BLUEFROG · May 19, 2020, 4:53pm

That may be insurmountable, depending on the way the site has things set up.
Did you log into MacStories in DEVONthink? If not, do so and try again.

ssheth · May 20, 2020, 2:49pm

Ok, I tried Macstories with the steps you suggested. It worked like a charm, especially the single-page PDF that retains the styling of the newsletter.

What options exist on converting the Peter Attia website into a PDF? Could I use Keyboard Maestro or something else? Do paywalled sites usually have this issue? How do I log in to an instance of the website in DEVONthink?

BLUEFROG · May 20, 2020, 3:28pm

What options exist on converting the Peter Attia website into a PDF?
Could I use Keyboard Maestro or something else?

That would depend on your creativity, I suppose. I don’t use KM.
I don’t have any specific recommendations on an automatic capture as it’s not a simple matter with so many links and no easily automatic way to determine which are desirable links. In fact, I am a proponent of curation, so converting chosen links would be what I suggest.

Do paywalled sites usually have this issue?

It’s not uncommon, especially since they want to protect their content.

How do I log in to an instance of the website in DEVONthink?

DEVONthink has a WebKit browser built in, so you can add a bookmark to a database and access the page just as you do in your normal web browser.

Here is an example smart rule…

This is a controlled example using a targeted group where bookmarks are added or dropped. They are processed into PDFs in a destination group and the bookmark removed.
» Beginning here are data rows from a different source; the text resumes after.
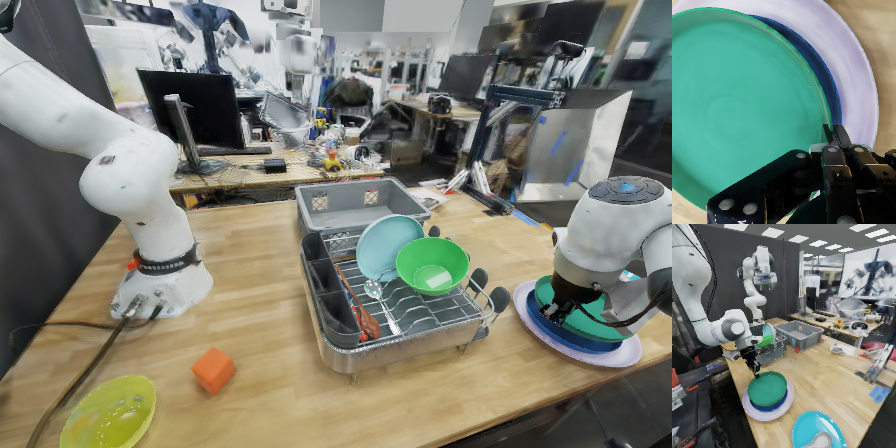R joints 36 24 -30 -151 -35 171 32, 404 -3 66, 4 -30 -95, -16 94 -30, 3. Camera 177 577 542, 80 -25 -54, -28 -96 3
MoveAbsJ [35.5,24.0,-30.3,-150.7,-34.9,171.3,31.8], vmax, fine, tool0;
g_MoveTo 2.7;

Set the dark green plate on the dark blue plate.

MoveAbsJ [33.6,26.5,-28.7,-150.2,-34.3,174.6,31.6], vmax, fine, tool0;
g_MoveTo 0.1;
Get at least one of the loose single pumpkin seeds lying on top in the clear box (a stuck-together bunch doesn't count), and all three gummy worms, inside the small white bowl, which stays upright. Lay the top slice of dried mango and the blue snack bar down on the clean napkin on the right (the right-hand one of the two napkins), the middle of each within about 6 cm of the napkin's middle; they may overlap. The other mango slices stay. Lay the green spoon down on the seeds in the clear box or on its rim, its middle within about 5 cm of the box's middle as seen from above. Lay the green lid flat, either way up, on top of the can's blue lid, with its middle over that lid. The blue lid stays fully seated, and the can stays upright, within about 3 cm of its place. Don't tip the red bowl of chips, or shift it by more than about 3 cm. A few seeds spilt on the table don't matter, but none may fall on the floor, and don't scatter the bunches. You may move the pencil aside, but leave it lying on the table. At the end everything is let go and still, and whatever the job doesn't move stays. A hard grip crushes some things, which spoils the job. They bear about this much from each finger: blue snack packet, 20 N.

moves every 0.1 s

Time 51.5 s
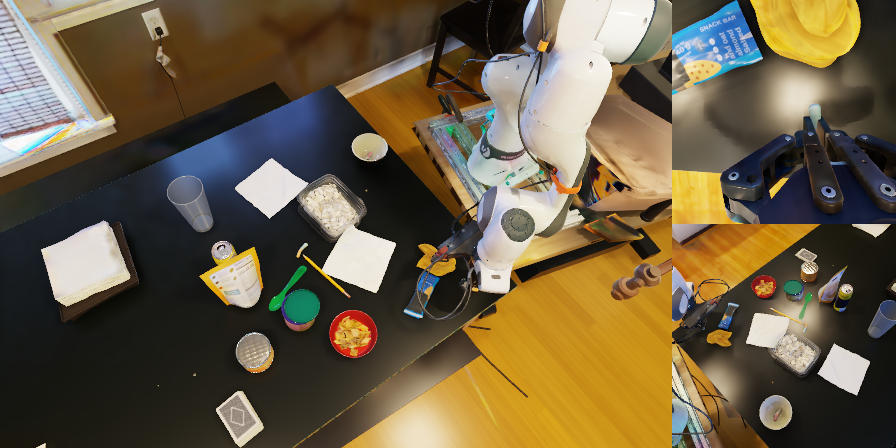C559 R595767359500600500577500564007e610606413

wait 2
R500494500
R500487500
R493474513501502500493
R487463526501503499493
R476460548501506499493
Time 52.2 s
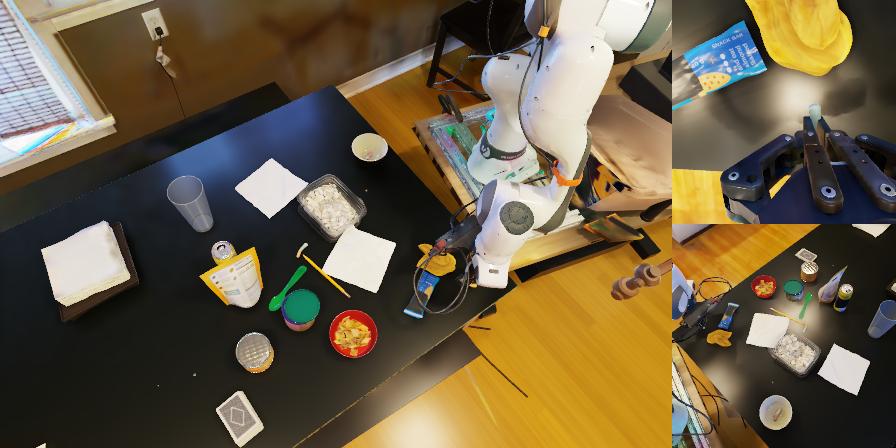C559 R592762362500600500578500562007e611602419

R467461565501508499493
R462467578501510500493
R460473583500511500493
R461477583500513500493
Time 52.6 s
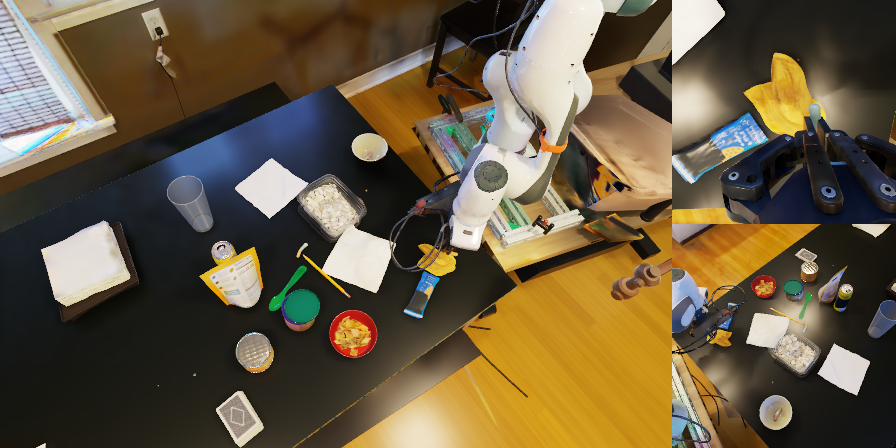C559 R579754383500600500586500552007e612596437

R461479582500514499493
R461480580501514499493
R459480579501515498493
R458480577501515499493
ssheth · May 20, 2020, 4:45pm

This is great! Thank you @BLUEFROG

BLUEFROG · May 20, 2020, 5:02pm

You’re very welcome

PS: In case you didn’t know, you can drag links from web pages and they’ll create bookmarks automatically. Check this out…

bookmarkdrag

jooz · May 20, 2020, 6:45pm

I actually had the same issue with exactly same website with the paywall. Thanks for sharing the tips @BLUEFROG I tried to replicate it but this does not seem to work for me.
This is what i configured:

And I am logged into the webpage in the DT webbrowser - i checked it in a separate tab.
But generated PDFs only include content up the paywall … @ssheth were you able to get this working for Peter’s webpage?

BLUEFROG · May 20, 2020, 8:02pm

It would depend on what the bookmark is linked to.
If it’s linked to paywalled data, we can’t control if the content can be clipped properly. It will vary site-to-site.
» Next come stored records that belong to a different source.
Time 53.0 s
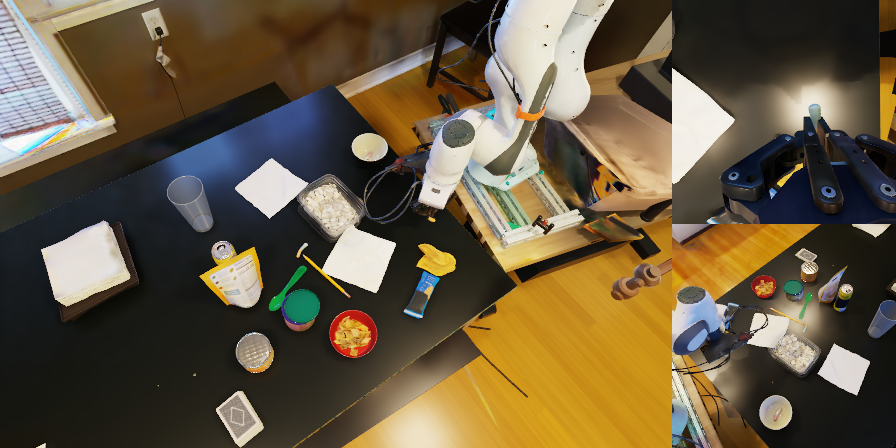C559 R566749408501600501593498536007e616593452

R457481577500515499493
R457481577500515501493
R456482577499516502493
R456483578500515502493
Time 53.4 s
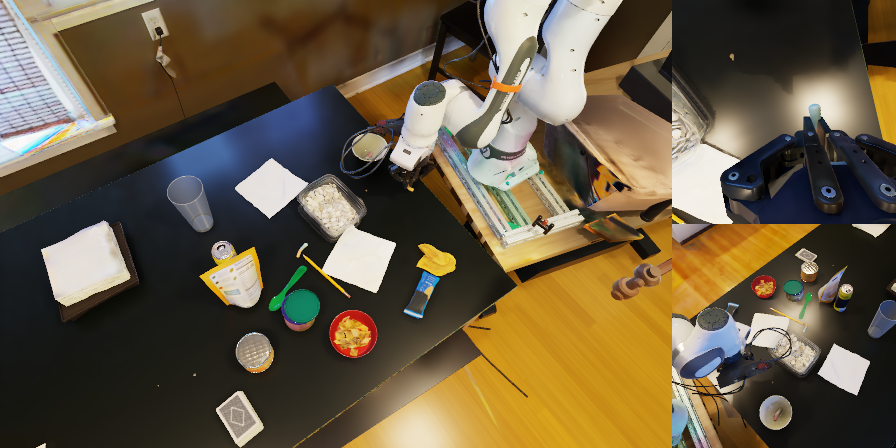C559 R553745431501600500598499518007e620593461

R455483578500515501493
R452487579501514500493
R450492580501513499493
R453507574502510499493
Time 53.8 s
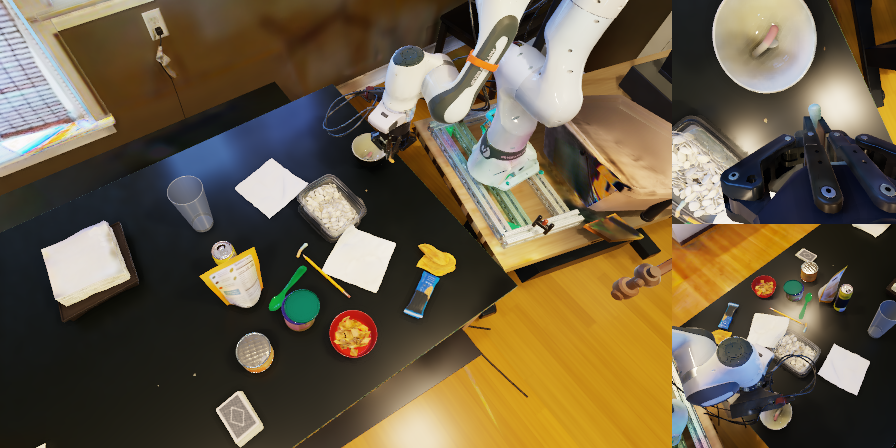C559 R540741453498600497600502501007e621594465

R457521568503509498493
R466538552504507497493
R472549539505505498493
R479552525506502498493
ssheth · May 21, 2020, 2:16am

Which website is this? I could get Club MacStories to process correctly but not Peter Attia’s paywalled section.
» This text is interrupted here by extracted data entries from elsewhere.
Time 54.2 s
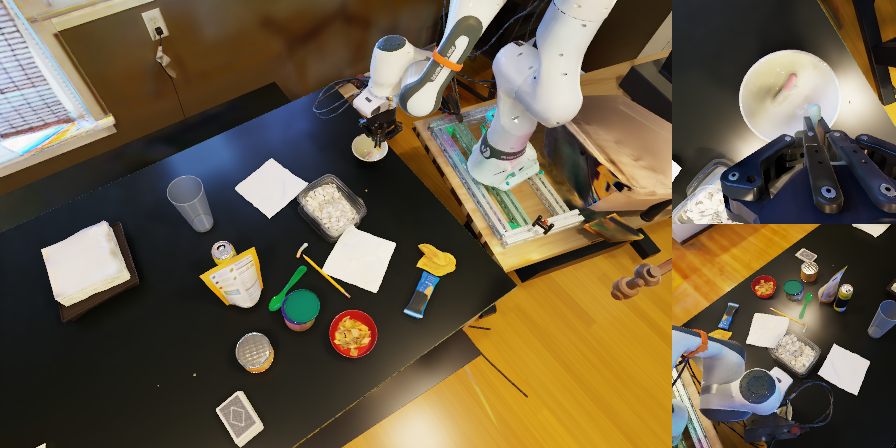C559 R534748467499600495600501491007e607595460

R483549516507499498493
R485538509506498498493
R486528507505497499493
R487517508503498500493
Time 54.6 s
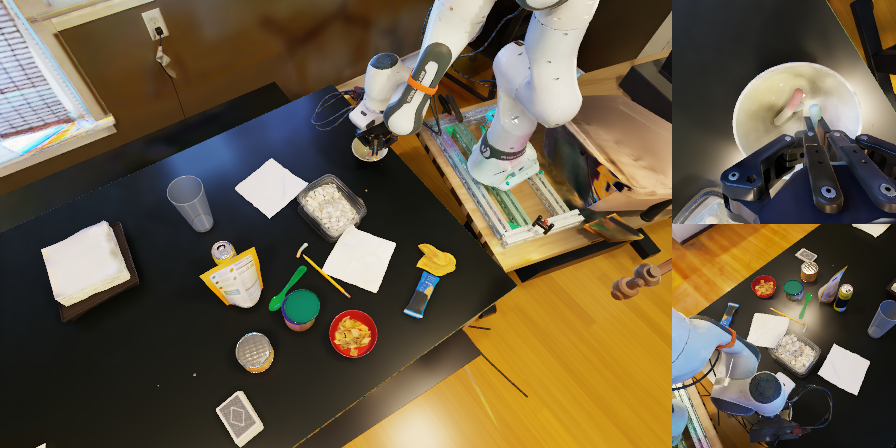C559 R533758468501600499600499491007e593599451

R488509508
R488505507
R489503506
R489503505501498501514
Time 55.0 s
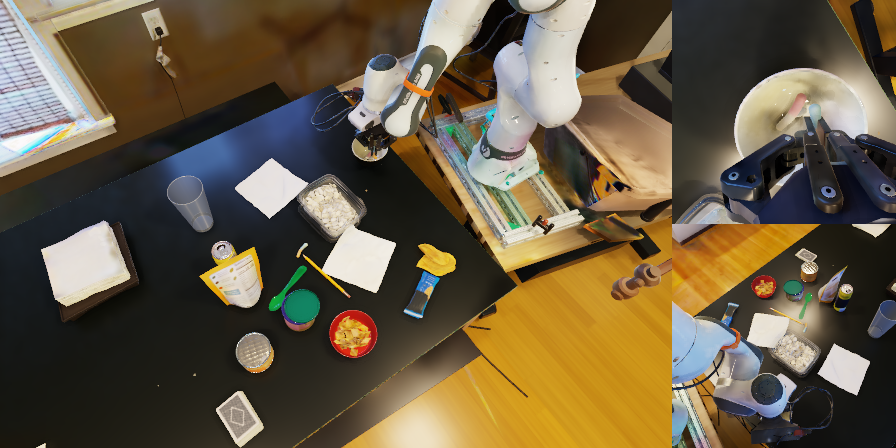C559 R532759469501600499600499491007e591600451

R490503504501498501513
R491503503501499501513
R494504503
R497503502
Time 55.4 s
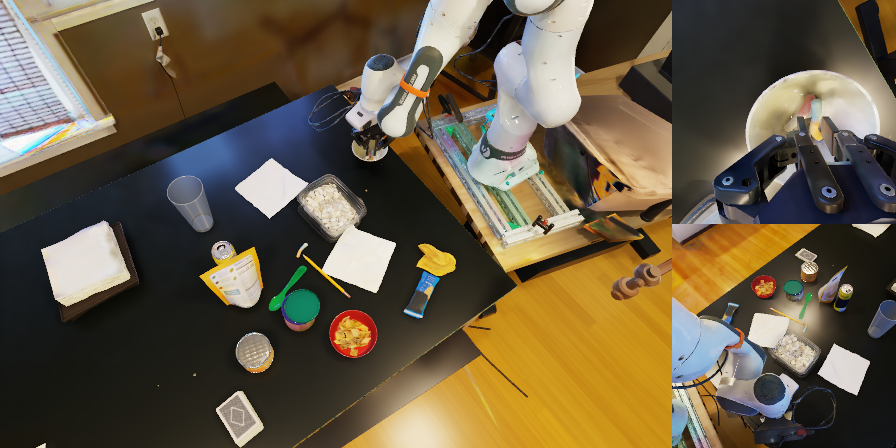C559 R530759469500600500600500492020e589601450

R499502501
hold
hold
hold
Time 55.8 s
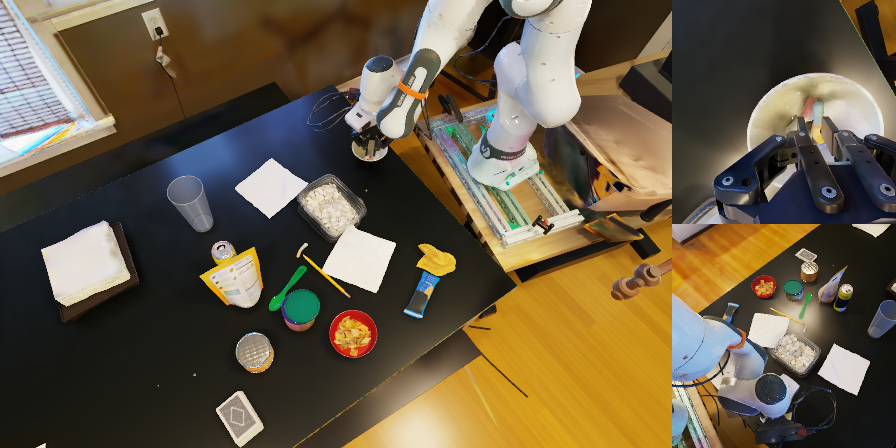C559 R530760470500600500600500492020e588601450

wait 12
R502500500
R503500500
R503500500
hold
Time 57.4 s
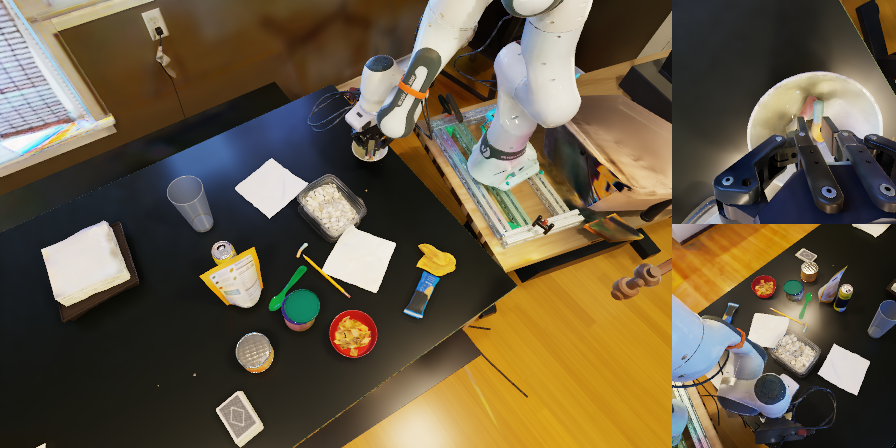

BLUEFROG · May 21, 2020, 6:03am

I just added the About page from his site. I can’t speak to any subscribed content on his site.

jooz · May 21, 2020, 2:25pm

Does not work for me with Peter Atttia’s website.

ssheth · May 26, 2020, 5:10pm

I can’t sign in to an instance of the Webkit browser from within DEVONthink and I’m getting very inconsistent results from saving the weblocations directly into DEVONthink from DEVONagent. Sometimes, I manage to download the full text in .md and in some instances, it hits the paywall.

Anyone have a bright idea of how to automate this?

BLUEFROG · May 26, 2020, 5:25pm

I can’t sign in to an instance of the Webkit browser from within DEVONthink

Please clarify what you mean by this.

ssheth · May 26, 2020, 5:27pm

Even when I download the web location/webarchive, if I try logging into the paywall, it opens up in Safari and not within DEVONthink.

BLUEFROG · May 26, 2020, 5:39pm

That is a regression in 3.5 that will be addressed in the next maintenance release. You can hold the Command key to open the link in a new tab.

Aurelius · May 26, 2020, 8:45pm

I download a lot of journal articles through my University’s library proxy, so this is something I have been wondering about for a while. Currently, I download the PDFs manually and then drag-and-drop them into DevonTHINK, as the web clipper is not logged into the proxy. But if there is a way for DevonTHINK to use the proxy and directly download the PDFs, that would be quite the time saver.

jooz · May 27, 2020, 6:14pm

My manual work-around is to use “Print” on a webpage (CTRL+P) > save as PDF > Save into DT Inbox which is in Finder.

BLUEFROG · May 28, 2020, 5:13am

Have you tried logging in and browsing the site directly in DEVONthink?